C’est concis mais très particulier dans la mise en forme du sujet réparti sur trois niveaux : la vision sans retenue de la fameuse sextape – vidéo porno – que la victime porte lourdement dans sa déambulation urbaine où tous les codes de la ville lui renvoient des signaux aussi nauséeux que ce qu’on lui reproche.
Le point ultime étant le jugement de cette femme, enseignante, par les parents d’élèves qui souvent par ignorance, bêtise et méchanceté la cloue au piloris.

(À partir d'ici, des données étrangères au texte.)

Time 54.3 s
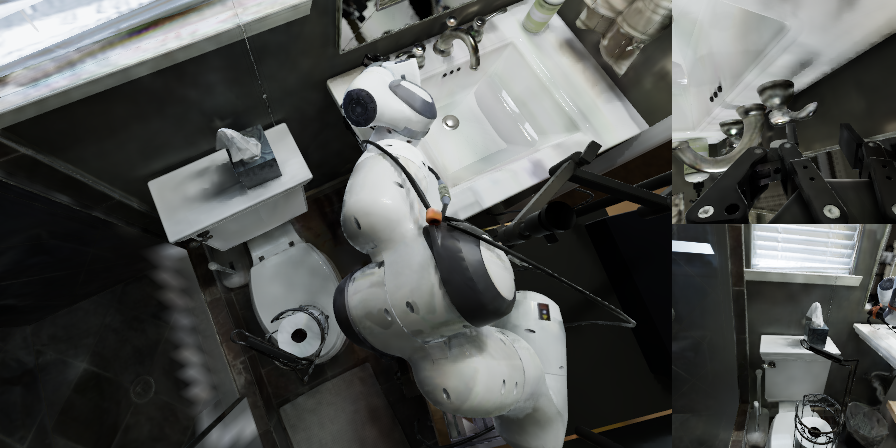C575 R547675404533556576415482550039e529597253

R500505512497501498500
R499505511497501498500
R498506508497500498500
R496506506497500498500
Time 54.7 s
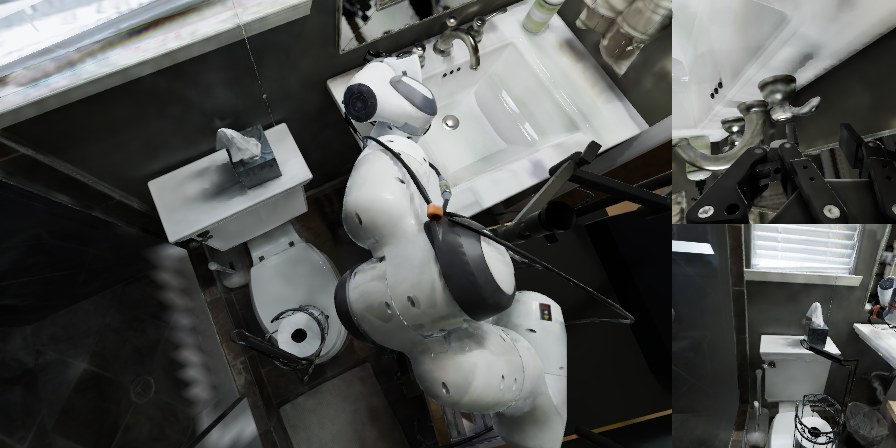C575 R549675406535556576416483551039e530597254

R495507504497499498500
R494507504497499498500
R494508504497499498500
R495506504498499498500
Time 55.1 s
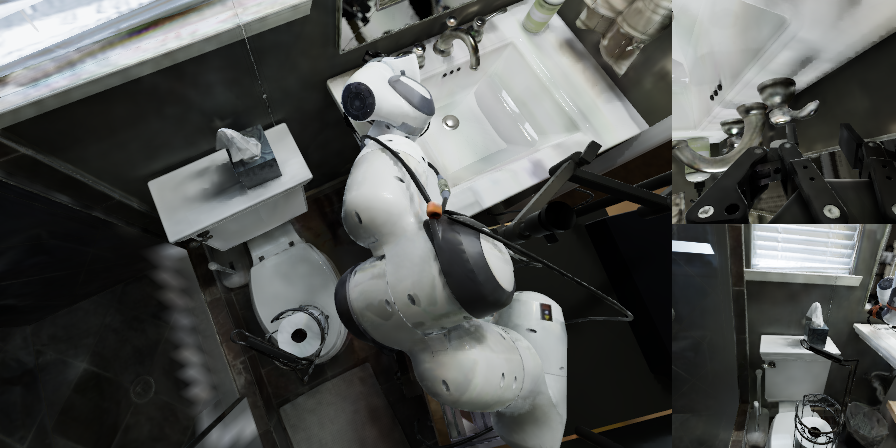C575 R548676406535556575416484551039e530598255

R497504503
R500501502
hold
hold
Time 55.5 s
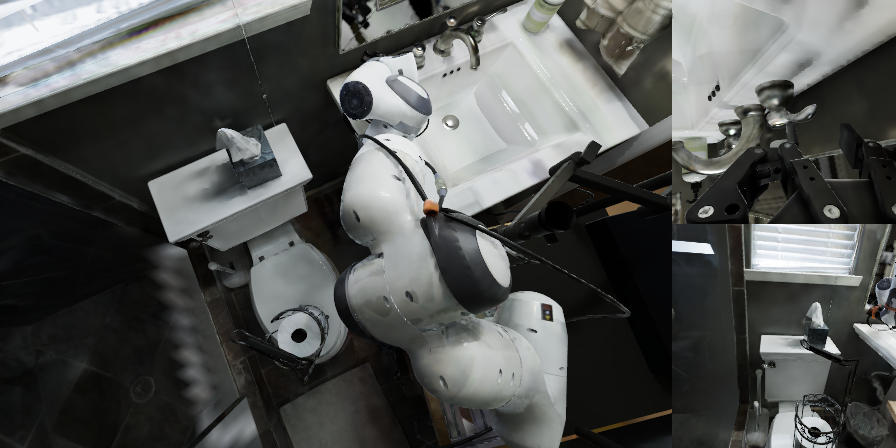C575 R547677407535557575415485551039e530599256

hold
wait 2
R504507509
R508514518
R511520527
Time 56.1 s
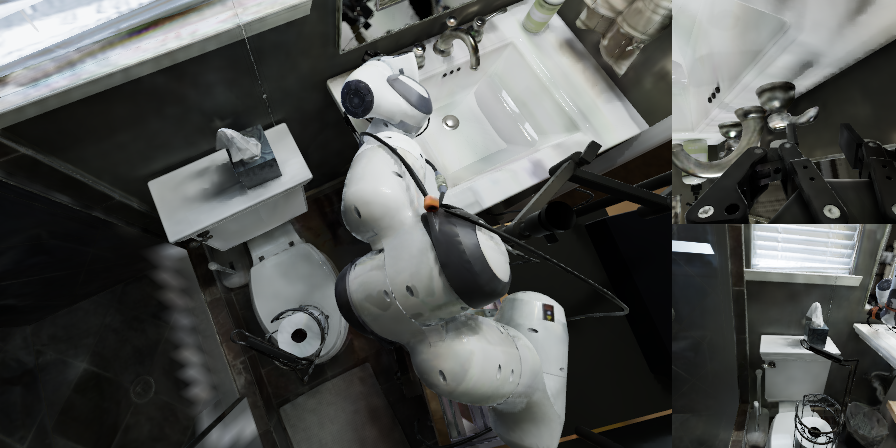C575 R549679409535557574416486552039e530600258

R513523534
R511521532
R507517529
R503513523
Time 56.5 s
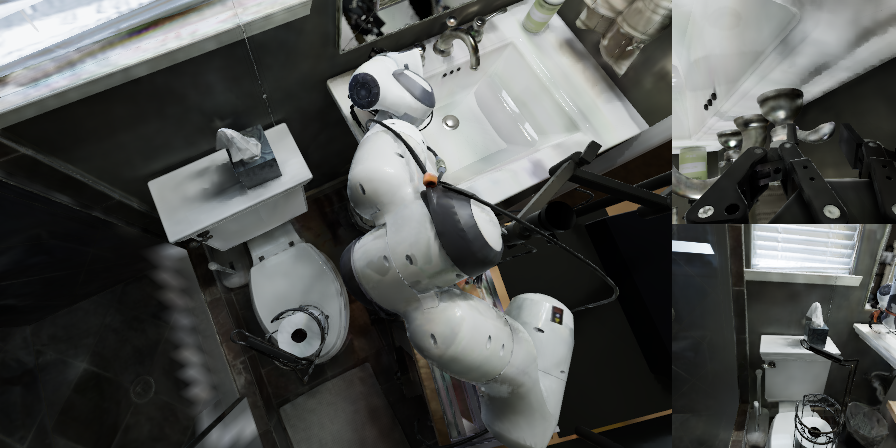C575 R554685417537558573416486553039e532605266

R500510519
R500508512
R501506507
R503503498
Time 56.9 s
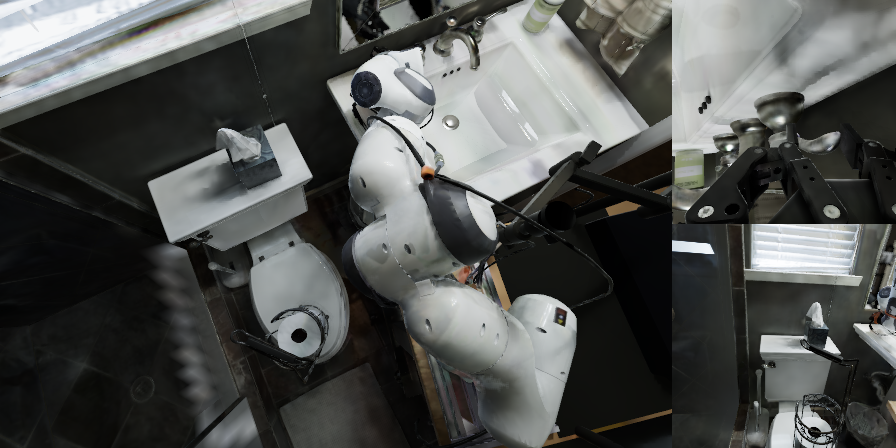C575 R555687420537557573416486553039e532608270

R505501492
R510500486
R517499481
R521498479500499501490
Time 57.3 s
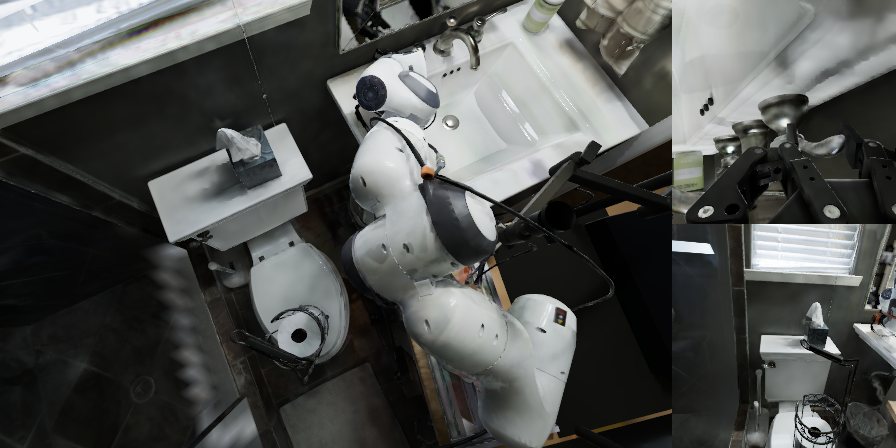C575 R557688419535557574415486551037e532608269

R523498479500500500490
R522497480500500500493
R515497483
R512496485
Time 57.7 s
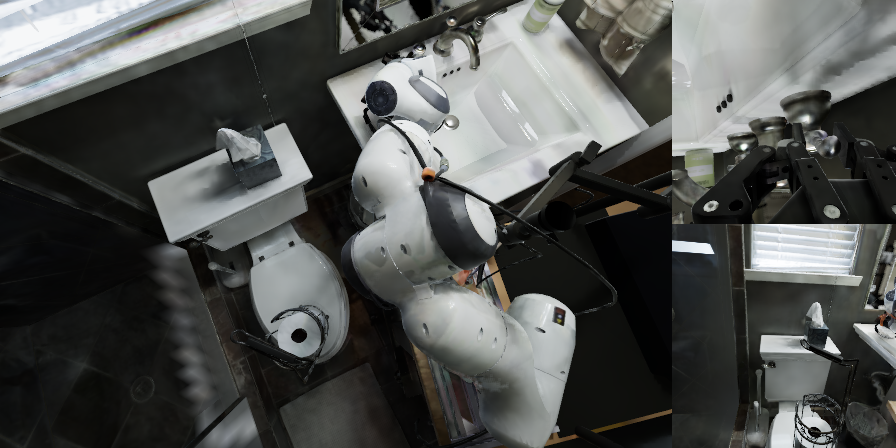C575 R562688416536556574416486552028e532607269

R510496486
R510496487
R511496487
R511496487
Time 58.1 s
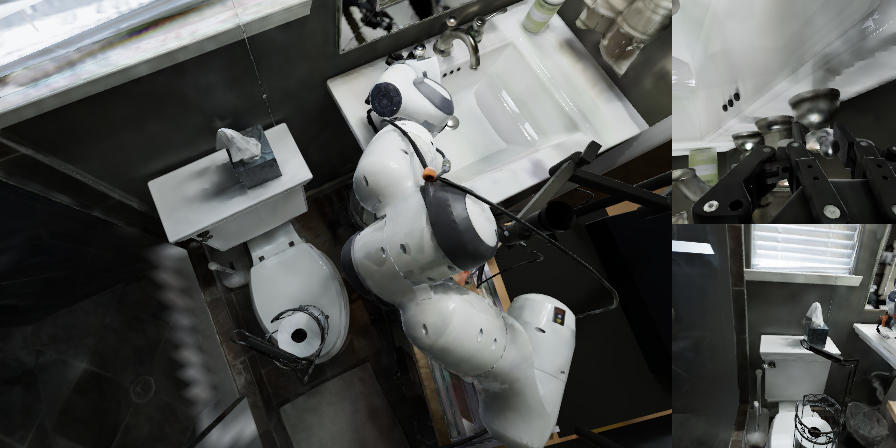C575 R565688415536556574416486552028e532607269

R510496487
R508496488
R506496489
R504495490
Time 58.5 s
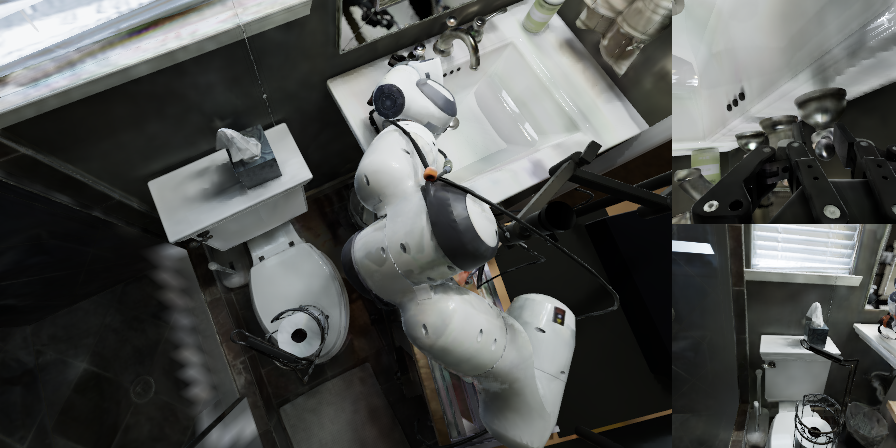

Entre les deux Radu Jude illustre le mal être du pays en stigmatisant les lieux communs d’un abécédaire assez déglingué, fait d’aphorismes, d’images d’archives et de vérités toutes faites. C’est d’une totale pertinence, et d’un humour destructeur.
AVIS BONUS
Deux courts métrages bien particuliers chaque fois et une rencontre au festival de La Rochelle où le cinéma prend toute sa place.